A canary endpoint (the name is courtesy of Jamie Beaumont) is a simplistic endpoint which gathers connectivity status and latency of all dependencies of a service. It absolutely does not trigger any business activity, there is no "Test Customer" of any kind and is not a "Health Endpoint". If it is green, it does not mean your service is available. But if it is red (your canary is dead) then you definitely have a problem.



So how does a canary endpoint work? It basically checks connectivity with its immediate dependencies - including but not limited to:
  • External services
  • SQL Databases
  • NoSQL Stores
  • External distributed caches
  • Service brokers (Azure RabbitMQ, Service Bus)
A canary result contains name of the dependency, latency and the status code. If any of the results has non-success code, endpoint returns a non-success code. Status code returned is used by simple callers such as load balancers. Also in all cases, we return a payload which is aggregated canary result. Such results can be used to feed various charts and draw heuristics into significance of variability of the latencies.

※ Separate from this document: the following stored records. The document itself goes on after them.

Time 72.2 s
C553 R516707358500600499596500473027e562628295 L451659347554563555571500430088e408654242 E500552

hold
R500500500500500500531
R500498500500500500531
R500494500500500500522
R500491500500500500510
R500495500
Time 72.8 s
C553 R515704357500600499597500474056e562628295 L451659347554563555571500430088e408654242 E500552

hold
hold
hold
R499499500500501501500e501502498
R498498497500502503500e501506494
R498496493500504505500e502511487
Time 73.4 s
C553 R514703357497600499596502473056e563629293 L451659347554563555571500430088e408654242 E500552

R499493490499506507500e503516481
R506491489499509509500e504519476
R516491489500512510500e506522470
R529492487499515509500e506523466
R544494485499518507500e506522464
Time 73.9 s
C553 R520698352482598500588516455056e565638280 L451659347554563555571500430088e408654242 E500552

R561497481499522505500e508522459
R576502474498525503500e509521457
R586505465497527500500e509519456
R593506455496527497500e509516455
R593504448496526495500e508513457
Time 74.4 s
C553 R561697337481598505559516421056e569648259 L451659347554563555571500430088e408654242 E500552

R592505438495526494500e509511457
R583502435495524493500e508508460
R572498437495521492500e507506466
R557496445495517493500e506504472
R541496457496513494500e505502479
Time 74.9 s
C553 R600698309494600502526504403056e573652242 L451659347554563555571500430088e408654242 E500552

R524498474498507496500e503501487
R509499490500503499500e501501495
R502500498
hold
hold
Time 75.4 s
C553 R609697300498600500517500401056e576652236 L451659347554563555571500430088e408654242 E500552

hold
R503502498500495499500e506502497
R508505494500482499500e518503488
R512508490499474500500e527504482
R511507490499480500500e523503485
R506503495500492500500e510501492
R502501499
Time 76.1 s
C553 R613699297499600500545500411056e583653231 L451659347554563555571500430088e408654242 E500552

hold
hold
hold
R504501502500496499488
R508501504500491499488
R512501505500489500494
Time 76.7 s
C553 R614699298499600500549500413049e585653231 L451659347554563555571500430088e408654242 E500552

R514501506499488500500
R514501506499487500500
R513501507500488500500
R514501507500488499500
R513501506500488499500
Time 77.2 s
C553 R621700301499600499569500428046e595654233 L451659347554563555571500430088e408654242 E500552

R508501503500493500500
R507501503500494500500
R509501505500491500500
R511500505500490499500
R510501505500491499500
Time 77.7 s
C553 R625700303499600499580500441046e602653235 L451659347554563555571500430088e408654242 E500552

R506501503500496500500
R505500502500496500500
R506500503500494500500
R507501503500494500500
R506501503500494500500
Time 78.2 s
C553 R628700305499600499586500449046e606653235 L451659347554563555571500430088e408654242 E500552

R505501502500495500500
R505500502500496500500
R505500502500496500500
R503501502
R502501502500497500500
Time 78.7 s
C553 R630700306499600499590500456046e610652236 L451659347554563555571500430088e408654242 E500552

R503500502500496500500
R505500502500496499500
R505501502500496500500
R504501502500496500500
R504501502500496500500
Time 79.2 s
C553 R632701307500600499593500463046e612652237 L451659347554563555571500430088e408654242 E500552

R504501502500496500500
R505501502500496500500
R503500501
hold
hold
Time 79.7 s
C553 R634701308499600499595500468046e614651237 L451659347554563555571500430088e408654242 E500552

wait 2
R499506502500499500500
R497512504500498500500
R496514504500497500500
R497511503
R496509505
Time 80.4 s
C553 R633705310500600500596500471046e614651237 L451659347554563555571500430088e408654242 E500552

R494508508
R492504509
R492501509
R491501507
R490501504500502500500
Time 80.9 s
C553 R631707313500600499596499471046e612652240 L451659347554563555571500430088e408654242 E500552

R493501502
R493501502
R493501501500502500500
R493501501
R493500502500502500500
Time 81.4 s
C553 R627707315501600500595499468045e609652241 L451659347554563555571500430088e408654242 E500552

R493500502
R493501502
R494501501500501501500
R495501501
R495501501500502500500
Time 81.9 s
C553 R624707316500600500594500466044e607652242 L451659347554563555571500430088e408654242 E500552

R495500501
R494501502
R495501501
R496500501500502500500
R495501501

You probably noticed that External Services appear in Italic i.e. it is a bit different. Reason is if an external service has a canary endpoint itself, instead of just a connectivity check, we call its canary endpoint and add its aggregated result to the result we are returning. So usually the entry point API will generate a cascade of canary chirps that will tell us how things are.

Implementation of the connectivity check is generally dependent on the underlying technology. For a Cache service, it suffices to Set a constant value and see it succeeding. For a SQL Database a SELECT 1; query is all that is needed. For an Azure Storage account, it would be enough to connect and get the list of tables. The point being here is that none of these are anywhere near a business activity, so that you could not - in the remotest sense - think that its success means your business is up and running.

So there you have it. Don't do health endpoints, do canary instead.

Canary Endpoint implementation

A canary endpoint normally gets implemented as an HTTP GET call which returns a collection of connectivity check metrics. You can abstract the logic of checking various dependencies in a library and allow API developers to implement the endpoint by just declaring the dependencies.

We are currently working on an implementation in ASOS (C# and ASP.NET Web API) and there is possibility of open sourcing it.

Security of the Canary Endpoint

I am in favour of securing Canary Endpoint with a constant API key - normally under SSL. This does not provide highest level of security but it is enough to make it much more difficult to break into. At the end of the day, a canay endpoint lists all internal dependencies, components and potentially technologies of a system that can be used by hackers to target components.

Performance impact of Canary Endpoint

Since canary endpoint does not trigger any business activity, its performance footprint should be minimal. However, since calling the canary endpoint generates a cascade of calls, it might not be wise to iterate through all canary endpoints and just call them every few seconds since deeper canary endpoints in a highly layered architecture get called multiple times in each round.